Prove $D_{12}$ and $S_4$ are not isomorphic groups in 3 different ways

Question

Give three reasons why $D_{12}$ and $S_{4}$ are not isomorphic. More precisely, prove that $D_{12}$ and every group isomorphic to it satisfy three properties that $S_{4}$ does not satisfy.

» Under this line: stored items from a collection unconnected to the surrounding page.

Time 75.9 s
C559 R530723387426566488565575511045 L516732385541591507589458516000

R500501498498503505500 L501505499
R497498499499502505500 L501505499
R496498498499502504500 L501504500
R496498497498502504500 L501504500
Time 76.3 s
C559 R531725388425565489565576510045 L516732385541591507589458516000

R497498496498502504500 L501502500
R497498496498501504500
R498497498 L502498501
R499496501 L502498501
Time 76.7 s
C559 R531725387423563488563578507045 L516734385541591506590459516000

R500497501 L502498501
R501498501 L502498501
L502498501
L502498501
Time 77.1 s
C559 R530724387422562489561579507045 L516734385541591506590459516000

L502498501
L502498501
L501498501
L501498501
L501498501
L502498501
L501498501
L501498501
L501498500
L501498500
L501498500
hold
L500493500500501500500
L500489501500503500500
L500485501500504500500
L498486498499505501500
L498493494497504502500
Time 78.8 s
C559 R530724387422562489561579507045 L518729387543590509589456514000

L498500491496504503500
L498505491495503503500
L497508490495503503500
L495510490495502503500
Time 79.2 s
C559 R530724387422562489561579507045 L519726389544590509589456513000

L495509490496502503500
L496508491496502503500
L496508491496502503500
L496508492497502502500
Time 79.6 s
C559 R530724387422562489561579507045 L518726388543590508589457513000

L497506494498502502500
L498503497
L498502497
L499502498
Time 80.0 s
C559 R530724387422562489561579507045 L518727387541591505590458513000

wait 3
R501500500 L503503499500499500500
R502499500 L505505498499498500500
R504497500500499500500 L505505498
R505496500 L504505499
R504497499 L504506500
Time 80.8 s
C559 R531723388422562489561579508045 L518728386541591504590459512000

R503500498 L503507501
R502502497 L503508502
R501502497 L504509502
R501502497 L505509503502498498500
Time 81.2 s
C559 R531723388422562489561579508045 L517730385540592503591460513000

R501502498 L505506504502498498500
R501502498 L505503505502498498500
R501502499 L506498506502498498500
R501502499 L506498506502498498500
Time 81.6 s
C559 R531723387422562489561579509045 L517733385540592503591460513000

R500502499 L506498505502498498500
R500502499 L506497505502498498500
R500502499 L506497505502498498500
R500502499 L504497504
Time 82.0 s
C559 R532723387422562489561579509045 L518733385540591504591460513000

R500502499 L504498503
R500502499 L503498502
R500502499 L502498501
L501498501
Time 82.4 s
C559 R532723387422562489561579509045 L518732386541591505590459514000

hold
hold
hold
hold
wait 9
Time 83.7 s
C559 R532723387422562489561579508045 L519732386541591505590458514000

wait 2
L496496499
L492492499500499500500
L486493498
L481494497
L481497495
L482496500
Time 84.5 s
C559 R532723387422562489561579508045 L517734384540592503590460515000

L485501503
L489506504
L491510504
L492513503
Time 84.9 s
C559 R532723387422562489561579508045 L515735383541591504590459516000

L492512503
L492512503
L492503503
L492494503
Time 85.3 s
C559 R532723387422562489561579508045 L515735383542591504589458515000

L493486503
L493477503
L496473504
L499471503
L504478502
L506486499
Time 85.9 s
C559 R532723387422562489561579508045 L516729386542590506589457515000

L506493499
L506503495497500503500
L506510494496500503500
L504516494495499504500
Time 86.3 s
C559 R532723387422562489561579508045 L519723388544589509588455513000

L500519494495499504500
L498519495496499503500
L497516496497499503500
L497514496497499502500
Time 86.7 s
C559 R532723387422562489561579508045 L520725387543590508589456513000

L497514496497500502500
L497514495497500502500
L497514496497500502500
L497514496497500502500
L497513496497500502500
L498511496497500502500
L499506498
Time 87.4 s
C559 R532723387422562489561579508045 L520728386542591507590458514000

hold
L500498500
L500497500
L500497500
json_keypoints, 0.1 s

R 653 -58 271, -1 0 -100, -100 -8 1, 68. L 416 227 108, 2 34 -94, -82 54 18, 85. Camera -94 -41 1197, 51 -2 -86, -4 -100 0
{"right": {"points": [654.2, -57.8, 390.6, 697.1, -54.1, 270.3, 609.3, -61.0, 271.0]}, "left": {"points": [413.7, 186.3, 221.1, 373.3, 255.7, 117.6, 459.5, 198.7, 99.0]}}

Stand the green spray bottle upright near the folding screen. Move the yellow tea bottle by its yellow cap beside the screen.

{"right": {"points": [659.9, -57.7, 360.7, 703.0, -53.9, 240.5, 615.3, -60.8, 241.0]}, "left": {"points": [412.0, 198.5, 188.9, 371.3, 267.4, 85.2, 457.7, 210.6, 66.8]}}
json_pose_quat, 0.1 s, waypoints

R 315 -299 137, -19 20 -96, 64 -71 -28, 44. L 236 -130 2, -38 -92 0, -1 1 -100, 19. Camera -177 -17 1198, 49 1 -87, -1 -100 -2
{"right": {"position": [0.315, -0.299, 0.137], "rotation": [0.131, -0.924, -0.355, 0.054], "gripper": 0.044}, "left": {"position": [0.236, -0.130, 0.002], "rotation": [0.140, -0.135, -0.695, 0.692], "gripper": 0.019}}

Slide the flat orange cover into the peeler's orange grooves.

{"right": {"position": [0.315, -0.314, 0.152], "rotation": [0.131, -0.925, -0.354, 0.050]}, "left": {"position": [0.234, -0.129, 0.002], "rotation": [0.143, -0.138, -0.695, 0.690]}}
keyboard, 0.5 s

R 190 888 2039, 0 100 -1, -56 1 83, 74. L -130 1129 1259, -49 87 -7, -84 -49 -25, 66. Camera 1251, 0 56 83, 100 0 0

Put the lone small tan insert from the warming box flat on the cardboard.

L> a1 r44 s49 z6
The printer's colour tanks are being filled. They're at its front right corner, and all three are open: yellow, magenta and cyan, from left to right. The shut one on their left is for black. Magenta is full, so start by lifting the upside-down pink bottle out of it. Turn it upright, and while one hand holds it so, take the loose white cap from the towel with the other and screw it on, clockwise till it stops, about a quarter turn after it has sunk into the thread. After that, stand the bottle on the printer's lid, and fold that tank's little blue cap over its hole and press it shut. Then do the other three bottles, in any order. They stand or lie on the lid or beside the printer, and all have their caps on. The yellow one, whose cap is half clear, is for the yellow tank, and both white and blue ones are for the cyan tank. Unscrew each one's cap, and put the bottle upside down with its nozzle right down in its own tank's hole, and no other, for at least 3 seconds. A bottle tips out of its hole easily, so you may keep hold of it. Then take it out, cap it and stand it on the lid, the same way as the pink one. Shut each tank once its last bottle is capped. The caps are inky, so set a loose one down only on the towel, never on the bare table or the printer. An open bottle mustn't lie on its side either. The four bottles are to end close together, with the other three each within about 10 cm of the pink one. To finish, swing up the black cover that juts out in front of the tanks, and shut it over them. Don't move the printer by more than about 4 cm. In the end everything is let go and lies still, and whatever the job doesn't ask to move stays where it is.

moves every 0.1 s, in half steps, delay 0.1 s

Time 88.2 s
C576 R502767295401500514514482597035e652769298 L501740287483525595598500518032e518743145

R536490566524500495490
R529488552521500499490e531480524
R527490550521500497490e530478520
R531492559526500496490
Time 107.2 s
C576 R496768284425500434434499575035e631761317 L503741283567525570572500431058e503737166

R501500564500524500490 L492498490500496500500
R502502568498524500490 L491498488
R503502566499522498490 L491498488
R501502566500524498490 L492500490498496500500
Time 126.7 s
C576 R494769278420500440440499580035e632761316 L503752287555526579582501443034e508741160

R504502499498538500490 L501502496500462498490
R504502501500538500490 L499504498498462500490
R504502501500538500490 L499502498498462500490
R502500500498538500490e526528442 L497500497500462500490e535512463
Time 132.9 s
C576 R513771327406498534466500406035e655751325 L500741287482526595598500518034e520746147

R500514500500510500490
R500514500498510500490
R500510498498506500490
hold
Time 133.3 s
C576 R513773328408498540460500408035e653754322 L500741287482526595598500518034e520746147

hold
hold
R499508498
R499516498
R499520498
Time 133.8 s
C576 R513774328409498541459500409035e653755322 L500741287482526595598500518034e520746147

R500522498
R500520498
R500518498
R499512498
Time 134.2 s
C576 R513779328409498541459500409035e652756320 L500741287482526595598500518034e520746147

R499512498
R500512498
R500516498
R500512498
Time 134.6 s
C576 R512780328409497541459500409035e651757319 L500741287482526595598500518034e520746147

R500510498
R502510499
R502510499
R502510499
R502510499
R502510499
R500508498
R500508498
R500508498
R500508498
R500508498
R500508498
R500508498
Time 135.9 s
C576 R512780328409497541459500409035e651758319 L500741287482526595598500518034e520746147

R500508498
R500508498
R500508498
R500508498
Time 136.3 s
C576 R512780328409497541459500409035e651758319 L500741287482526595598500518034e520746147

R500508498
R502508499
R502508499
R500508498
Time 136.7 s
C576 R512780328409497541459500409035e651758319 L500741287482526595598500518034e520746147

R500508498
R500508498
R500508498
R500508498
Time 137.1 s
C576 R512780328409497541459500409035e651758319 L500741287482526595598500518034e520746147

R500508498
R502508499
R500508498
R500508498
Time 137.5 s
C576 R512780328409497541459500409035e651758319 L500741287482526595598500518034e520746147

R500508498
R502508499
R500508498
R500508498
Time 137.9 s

So I have proved that $D_{12}$ has an element of order $12$ and that $S_{4}$ does not. I am hoping to prove that there are a different number of elements of one order than in the other group but I don't know what else to do because neither are cyclic or abelian and the groups both have the same order.

Please help

Answer 1

I hope this helps : could be enough to note that $D_{12} \simeq \mathbb{Z}_{12} \rtimes_{\psi}\mathbb{Z}_2$ where $\psi$ is the inversion and $S_4 \simeq A_4 \rtimes_{\varphi} \mathbb{Z}_2$, where $\varphi$ is the conjugancy by a transposition

Answer 2

One property is that $S_4$ has trivial center, but $D_{12}$ has not.

References:

Prove that the symmetric group $S_n$, $n \geq 3$, has trivial center.

Center of dihedral group

Answer 3

You're correct that the element of order twelve in $D_{12}$ is one way to do this.

Two others include:

• $D_{12}$ has the derived subgroup isomorphic to $\Bbb Z_6$, whereas $S_4$ has derived subgroup isomorphic to $A_4$.

• $D_{12}$ has nine normal subgroups, whereas $S_4$ has four.